Several points regarding how the antimicrobial distributes into tissue are worth mentioning. First, only antimicrobials not bound to albumin are biologically active. Protein binding is likely clinically irrelevant in antimicrobials with low or intermediate protein binding. However, highly protein bound antimicrobials (greater than 50%) also may not be able to penetrate sequestered compartments, such as cerebral spinal fluid, resulting in insufficient concentration to inhibit bacteria. Second, some drugs may not achieve sufficient concentrations in specific compartments based on distribution characteristics. For example, Legionella pneumophilia is a nonenteric gram-negative organism that causes severe pneumonia. The organism is known to survive and reside inside pulmonary macrophages. Treatment with an antibiotic that works by inhibiting bacterial cell wall synthesis, such as a cephalosporin, will be ineffective because it only distributes into extracellular host tissues. However, macrolide or fluoroquinolone antimicrobials, which concentrate in human pulmonary macrophages, are highly effective against pneumonia caused by this organism.

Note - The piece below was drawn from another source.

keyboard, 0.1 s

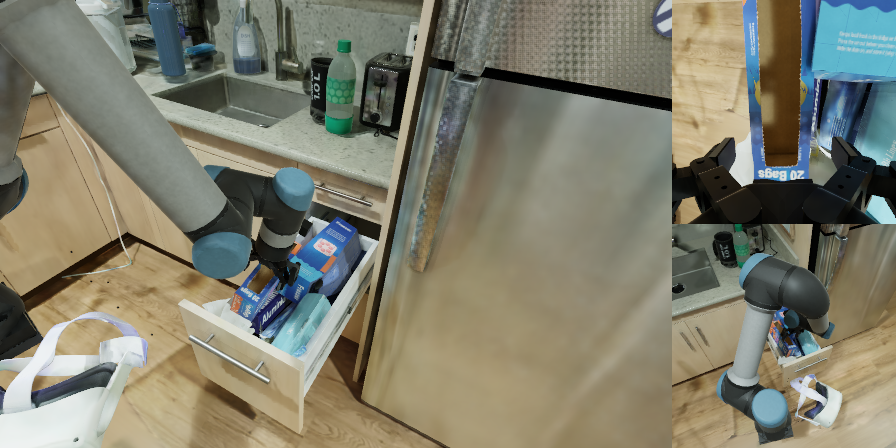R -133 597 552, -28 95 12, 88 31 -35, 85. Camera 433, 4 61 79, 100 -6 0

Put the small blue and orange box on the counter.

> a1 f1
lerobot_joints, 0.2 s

Many antimicrobials undergo some degree of metabolism once ingested. Metabolism may occur via hepatic, renal, or nonorgan-specific enzymatic processes. The route of elimination of the metabolic pathway may be exploited for infections associated with tissues related to the metabolic pathways. For example, many fluoroquinolone antimicrobials are metabolized only in part and undergo renal elimination. Urinary concentrations of active drug are many times those achieved in the systemic circulation, making several of these agents good choices for UTIs.

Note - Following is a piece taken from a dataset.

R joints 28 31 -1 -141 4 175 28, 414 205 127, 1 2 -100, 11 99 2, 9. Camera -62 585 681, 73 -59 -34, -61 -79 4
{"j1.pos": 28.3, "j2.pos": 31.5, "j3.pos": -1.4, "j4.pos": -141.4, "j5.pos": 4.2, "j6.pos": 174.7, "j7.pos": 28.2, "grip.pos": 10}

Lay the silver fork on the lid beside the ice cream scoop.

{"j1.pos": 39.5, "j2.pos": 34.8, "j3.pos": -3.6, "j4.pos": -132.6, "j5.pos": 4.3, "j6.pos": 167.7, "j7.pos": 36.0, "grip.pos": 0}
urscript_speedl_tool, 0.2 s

Pharmacodynamic Properties
Pharmacodynamics describes the relationship between drug exposure and pharmacologic effect of antibacterial activity or human toxicology. Antimicrobials generally are categorized based on their concentration-related effects on bacteria. Concentration-dependent pharmacodynamic activity occurs where higher drug concentrations are associated with greater rates and extents of bacterial killing. Concentration-dependent antimicrobial activity is maximized when peak antimicrobial concentrations are high. In contrast, concentration-independent (or time-dependent) activity refers to a minimal increase in the rate or extent of bacterial killing with an increase in antimicrobial dose. Concentration-independent antimicrobial activity is maximized when these antimicrobials are dosed to maintain blood and/or tissue concentrations above the MIC in a time-dependent manner. Fluoroquinolones, aminoglycosides, and metronidazole are examples of antimicrobials that exhibit concentration-dependent activity, whereas β-lactam and glycopeptide antimicrobials exhibit concentration-independent activity. Pharmacodynamic properties have been optimized to develop new dosing strategies for older antimicrobials. Examples include single-daily-dose aminoglycoside or β-lactam therapy administered by continuous infusion. The product labeling for many new antimicrobials takes pharmacodynamic properties into account.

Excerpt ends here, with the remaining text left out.